The difference between government consumption and investment – so that people can appreciate the economic case for governments to borrow to fund assets such as housing and infrastructure.

The difference between market value and use value – so that house owners don’t think a change in the market value of their house makes them wealthier or poorer: it’s still the same house.

The difference between real and nominal interest rates – so that people do not leave their money in accounts paying miserable interest rates, effectively giving money to the banks.

The difference between climate and weather – so that people’s understanding of climate change isn’t influenced by occasional hot/cold/wet/dry spells.

The difference been constitutional provisions and legislations – so that unscrupulous politicians cannot spread lies about “details”.

In this regard Gittins sets a fine example in his journalism, helping people understand often quite complex economics. 


How about a 4-day week?

Historically Australia made world-leading progress in reducing working hours. Victoria passed the Eight Hours Act in 1916, which became national four years later. In 1948 there came the 38-hour week, and in 1973 four weeks’ leave.

Then progress halted.

John Quiggin, in his post Four-day work weeks are inevitable, notes that while productivity has risen over the last fifty years, the hours we put in at work haven’t changed.

The arithmetic is simple. He writes:

Even since the turn of the present century, labour productivity has risen by 20 per cent. That is, we now produce in four days what used to take us five days as recently as 2000.

He’s suggesting that the productivity gains we have achieved in the last 20 years should be taken as leisure.

At first sight that might indicate a 20 percent fall in productivity as measured by output per worker, but the fall would be less than that because in most occupations there are diminishing returns to working hours.

You can express your support or opposition to Quiggin’s idea if you click on his university site for his 4-day week project, where he gives you a chance to have your say. If those who take his survey are representative of the population, you will see that 87 percent of us are in favour of a four day week.

The catalyst for Quiggin’s idea has been our adaption to the Covid pandemic.

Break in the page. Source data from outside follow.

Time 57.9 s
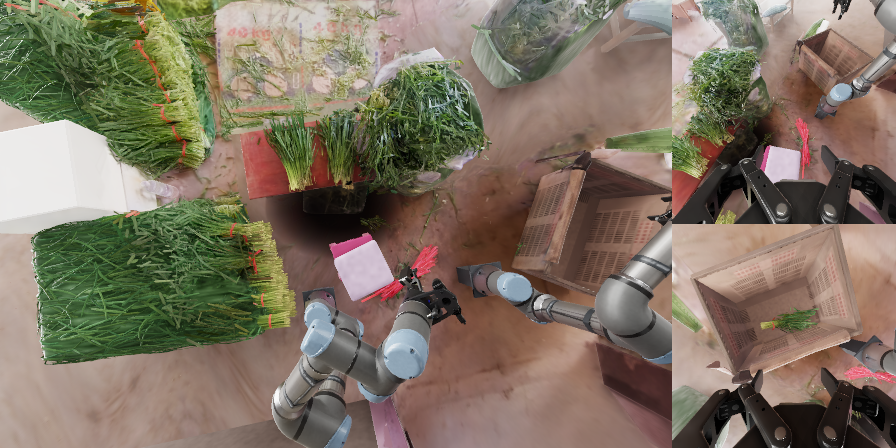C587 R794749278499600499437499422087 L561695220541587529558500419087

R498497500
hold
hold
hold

We discovered that there is more scope for flexibility than we had assumed.

But his suggestion that Australians are working too hard just doesn’t seem to fit with traditional presentations of Australian society. Isn’t Australia already the land of surfing, the early break on Friday, the Monday sickie, where road workers people lean on shovels – where we are girt by sea and pissed by lunchtime?

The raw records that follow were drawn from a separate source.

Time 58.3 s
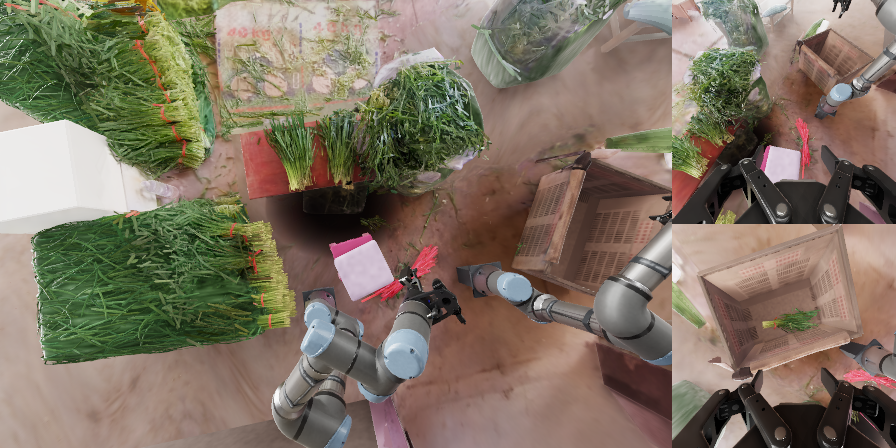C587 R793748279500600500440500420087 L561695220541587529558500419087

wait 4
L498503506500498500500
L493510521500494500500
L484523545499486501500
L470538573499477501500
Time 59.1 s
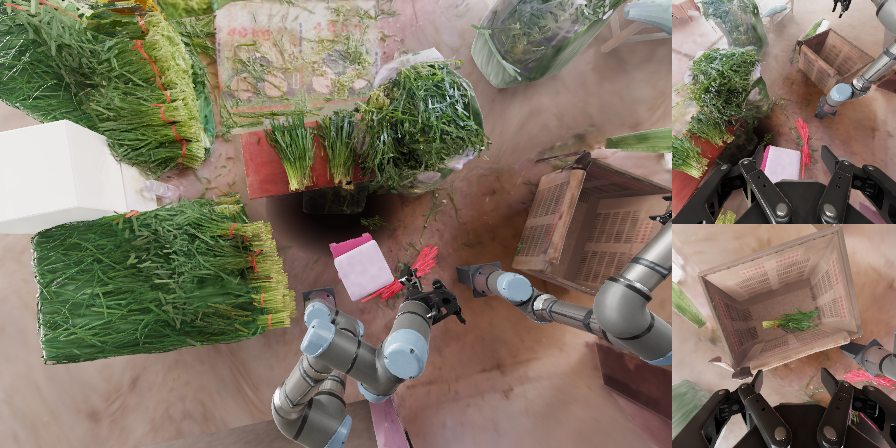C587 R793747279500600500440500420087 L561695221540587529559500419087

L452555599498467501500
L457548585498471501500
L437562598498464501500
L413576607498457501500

If ever that was accurate it certainly isn’t the case now. The only reason those myths persist is because of right-wing rhetoric about “lifters and leaners”. In fact, if we look at OECD data on working hours, ours are close to longest among all high-income “developed” countries, as shown in the graph below.

Probably a graph

We tend to compare ourselves with the Americans – we know they’re overworked and have to beg to take even their miserable two-week leave entitlement. But do we realize that we put in more hours than the Japanese, who were once the epitome of the workaholic? And look who’s in last place. It’s the Germans who shut down everything on Sunday, where the Lutherans take all the Catholic public holidays as well as their own, and the Catholics take all the Lutheran holidays as well as their own.

Brandenburger Tor
Wenige Arbeit macht Spaß

Germany and Australia are closely matched in terms of per-capita income and other indicators of material living standards. The fact that the Germans can achieve that with much less toil is a damning indictment of our economy’s productivity, weighed down by a tax system privileging speculation and rent-seeking over investment, and by thirty years of the Coalition’s “small government” ideology.  

To check out Quiggin’s idea, let’s see what happens when we knock twenty percent off our annual working hours. According to the OECD data we work 1707 hours a year. Eighty percent of that is 1366 hours. That’s still 25 more than the Germans’ 1341 hours! We could kick in a couple more saints’ days, or perhaps, if the government is really serious about a republic, it could offer a “Republic day” as an incitement to vote “yes”.